The Poetry of Academe

The Poetry of Academe

Through academic courses,  literary criticism, MFA programs and support for the small presses, the universities play a critical  role in today’s serious poetry. But what is it about academe that produces such indifferent poetry – generally mundane reflections on subjects that would not merit inclusion in a local newspaper? I’m not going to name offenders, but if the later selections in the Oxford Book of American Poetry {1} are anything to go by, the art form is now in a bad way.

Perhaps it’s the politics, what commentators on 100 Reasons NOT to Go to Graduate School, expressed as:

There are certainly kind and decent people in academia … most definitely. But this post is spot-on. With everyone working on (practically) lifetime appointments and nothing other than grad students and relatively meaningless awards and publications to hold over one another, the politics and infighting can get very ugly, very fast. {2}

The level of pettiness and downright disrespect that I’ve seen in academia is absolutely shocking, especially at the Ivies. You will find politics in any office or organization, certainly, but the concept of “professionalism” is almost totally absent in academe. {2}

The venerable emeritus professors still at Yale when I entered graduate school [in the 1960s] may have been reserved, puritanical WASPs, but they were men of honor who had given their lives to scholarship. Today in the elite schools, honor and ethics are gone. {2}

But no, there’s very little nastiness in the poetry published by the university presses: quite the opposite – it’s over-cautious in the main, an anaemic prissiness showing little gift for apposite diction, emotive phrasing, challenging subjects, or anything else that makes poetry memorable. Much is pedestrian thought in pedestrian language, perhaps inevitably so: its authors haven’t read, thought or lived enough to write anything of any value. Before Modernism, poets had long traditions to call on, and could simply allude to a wealth of shared understandings. Today poets must make their own solitary journeys across unrewarding landscapes, carrying everything with them, and therefore, because lacking adequate experience or survival skills, continually making a nuisance of themselves to professional rescue teams and the like.

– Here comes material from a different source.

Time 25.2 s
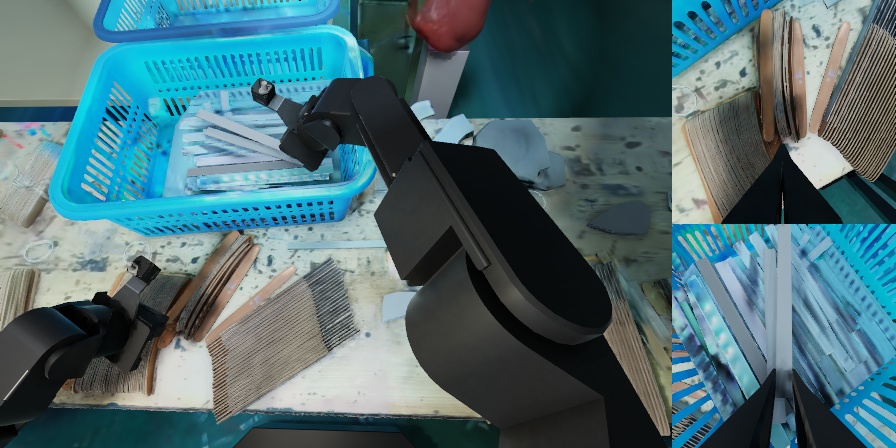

But, returning to academe, perhaps the tenure track is to blame:

Thanks for your comments on the ridiculous posting that academe is based on merit. What at load of B.S. Tenure breeds mediocrity and academe is ruled by The Tenured Mediocrity. Anyone who doesn’t fit into their P.C. paradigm would be wise to leave academe A.S.A.P. {3}

So perhaps no one dares to put a foot wrong, given the difficulty of attaining tenure. {4} How many of our good poets have been politically correct? Chaucer, no doubt, but he was a court poet. Spencer and Shakespeare, perhaps, but both lived in a police state. Of the others, Eliot, Pound, Hardy, Tennyson, the Romantics, the Augustans, Jonson . . .? None come to me offhand. How many taught at school or university? Before the post-war expansion of higher education in Britain and America, very few I think.  They had independent incomes, pensions provided by wealthy patrons, or wrote poetry as a sideline to playwriting or journalism, or a held country living as curates and parsons, or took subscriptions for substantial translations in the manner of Pope. Etc.

Then possibly it’s the alternative meaning of ‘academic’ that applies, i.e. not of practical relevance, of theoretical interest only. Many academic poems do seem classroom exercises, lacking the deep convictions that come from living in the hard, everyday world. Is your journey really necessary? ran the hoardings in world war two Britain. Perhaps the same should be asked of so much now crowding the small and university presses. Is your poem really necessary? If it’s more of the stuff that everyone else is writing, the answer must surely be no.

End Notes

1. Oxford Book of American Poetry. Chosen and Edited by David Lehman. O.U.P., 2006.
2. 100 Reasons NOT to Go to Graduate School: 84. The politics are vicious. Monday, June 11, 2012.
3. 100 Reasons NOT to Go to Graduate School: 71. The tenure track is brutal.
4. Should I Just Quit Academia? It’s the last thing I want to do, but I may have no choice by Patrick Iber. Slate, March 2014.